Perlahan-lahan dibukanya kertas biru itu. Mata Ra In berkaca-kaca melihat tulisan tangan orang terkasihnya. Setumpuk rasa rindu kian menggerogoti perasaan Ra In. Membuat air mata luruh tanpa sadar.
Sebegitu kasihnya Jimin terhadap teman-temannya? Hingga harapan terakhirnya juga namja itu masih saja memikirkan mereka.
"Aku hanya jadi nomor dua dihati Jimin. Selalu saja dia memikirkan teman-temannya"
Dokter Niel membuang gelasnya ketempat sampah. Hembusan napasnya mengeluarkan beberapa asap. Memang malam ini suasana terasa lebih dingin dari biasanya.
"Ra In, kau tau tidak? aku sering meramal sesuatu dan itu menjadi kenyataan. Jimin sendiri saksinya"
"Yah...meskipun dia sudah tidak ada dan tidak bisa membuktikan ini"

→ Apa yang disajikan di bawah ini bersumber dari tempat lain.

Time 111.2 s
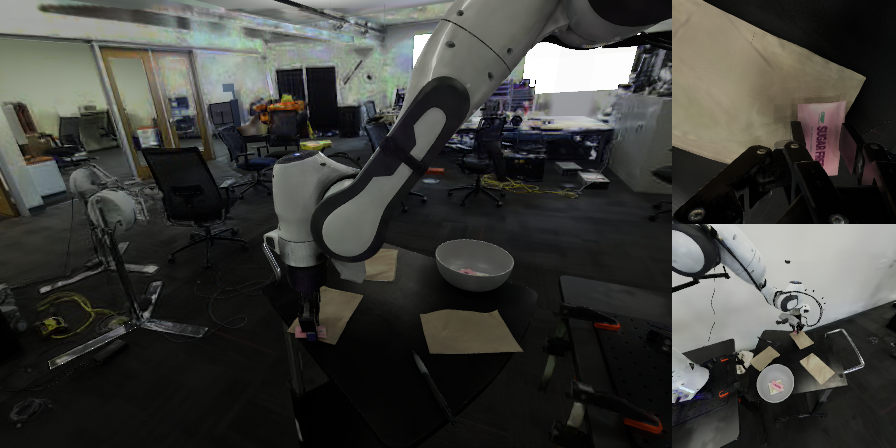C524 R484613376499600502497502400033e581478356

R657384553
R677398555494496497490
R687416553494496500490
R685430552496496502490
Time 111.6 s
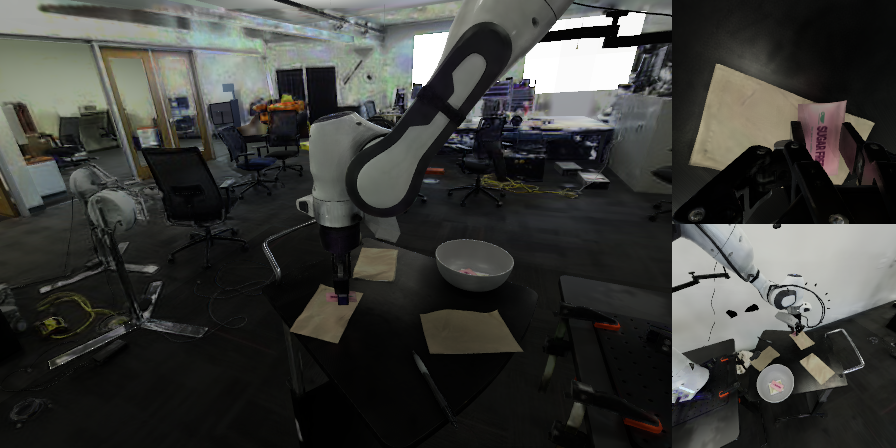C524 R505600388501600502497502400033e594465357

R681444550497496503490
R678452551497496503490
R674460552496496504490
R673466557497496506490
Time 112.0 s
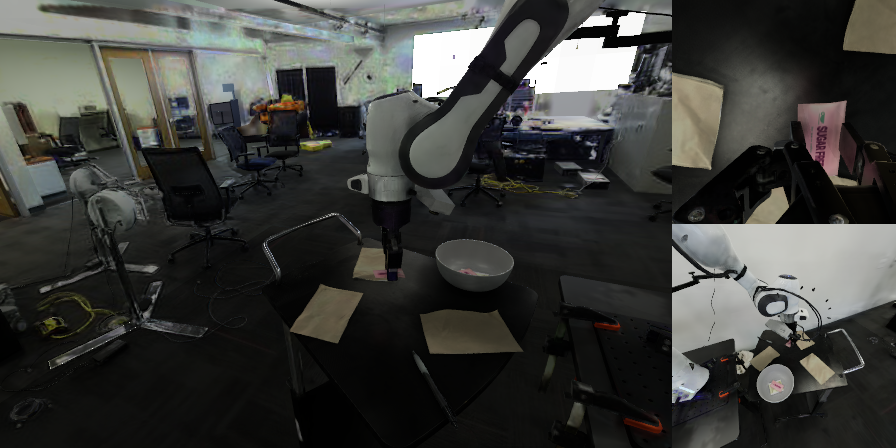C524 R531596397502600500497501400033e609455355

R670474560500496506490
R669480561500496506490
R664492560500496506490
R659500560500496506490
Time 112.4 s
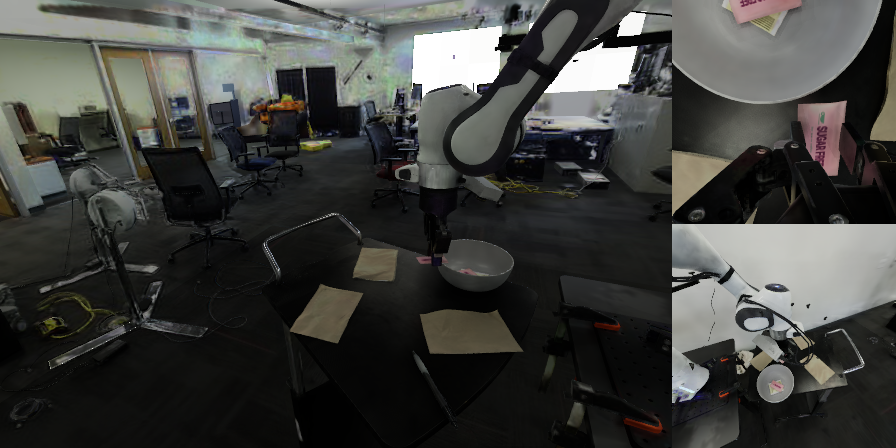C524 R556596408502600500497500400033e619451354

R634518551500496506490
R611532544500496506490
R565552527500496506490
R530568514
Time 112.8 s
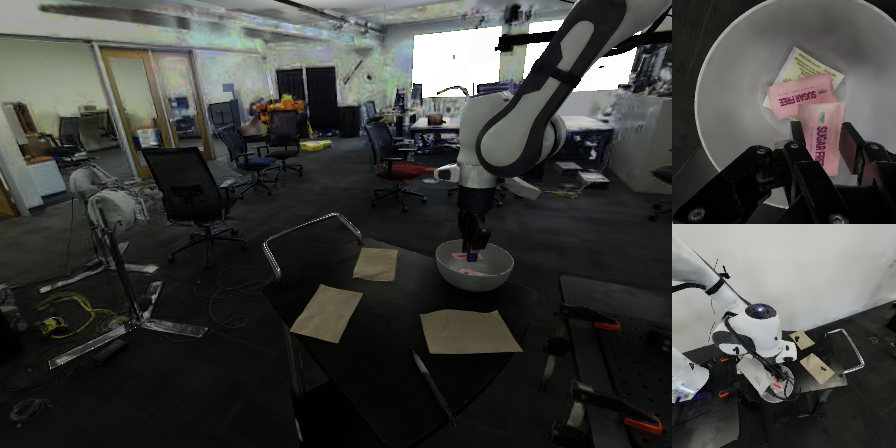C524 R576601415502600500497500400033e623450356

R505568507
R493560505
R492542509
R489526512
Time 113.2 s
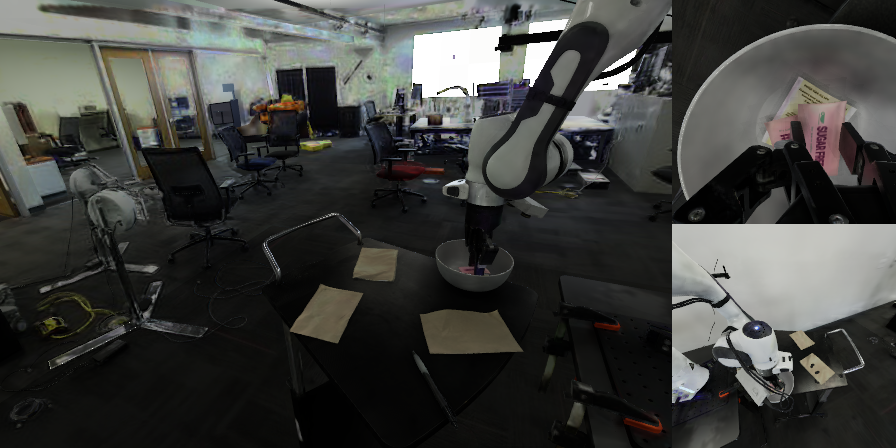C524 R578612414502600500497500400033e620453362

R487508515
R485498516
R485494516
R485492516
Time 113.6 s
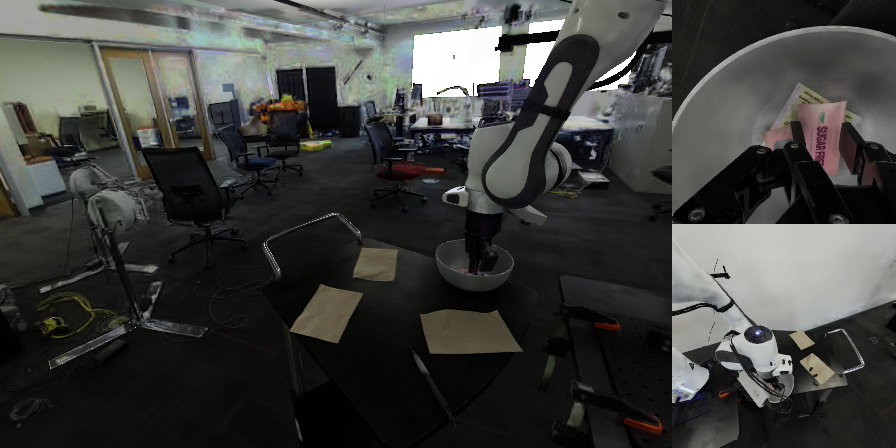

Dokter Niel mengubah posisi dengan berdiri. Ia berada beberapa meter didepan Ra In.
"Besok aku pikir Jungkook akan sadar"
...
Ra In membuka pintu kamar lamanya yang sekarang sedang ditempati putranya. Saat ini Jimin masih tertidur pulas sembari memeluk boneka Tayo nya. Ra In mengusap kening Jimin, dia pikir Jimin tidak akan terbangun. Tapi, anak itu tiba-tiba saja membuka matanya dan segera duduk.
"Eomma..."
Ra In terlonjak dan segera menangkap wajah putranya. Jimin memang sangat menggemaskan.
"Eomma pasti mau bangunin jimin. Iya kan? Jimin bangun sendili..Wlee" ledek Jimin. Anak itu sampai menjulurkan lidahnya mengejek Ra In.
"Anak Eomma yang paling pintar" Ra In menarik hidung Jimin sampai anak itu tertawa.
"Mau ikut eomma menengok Appa?"
"Tumben eomma mengajak Jimin. Biasanya Jimin tidak dibolehin ikut"
Ra In jadi merasa sangat bersalah terus-terusan menolak Jimin ikut dengannya kerumah sakit. Tapi, hari ini ia sendiri yang memutuskan akan mengajak putranya menengok Jungkook. Walau bagaimana pun Jimin adalah putra Jungkook. Mereka harus saling menguatkan.
"Eomma...jangan melamun" Jimin mengguncang lengan Ibunya yang sontak lamunan nya menghilang. Ra In lalu mengangkat tubuh anaknya dan menggendongnya.
"Jadi...ayo Jimin mandi"
...
Ra In menepuk-nepuk pantat Jimin digendongannya yang tengah tertidur pulas. Baru saja ia akan membawa Jimin pulang andai saja tidak melihat Jungkook membuka matanya.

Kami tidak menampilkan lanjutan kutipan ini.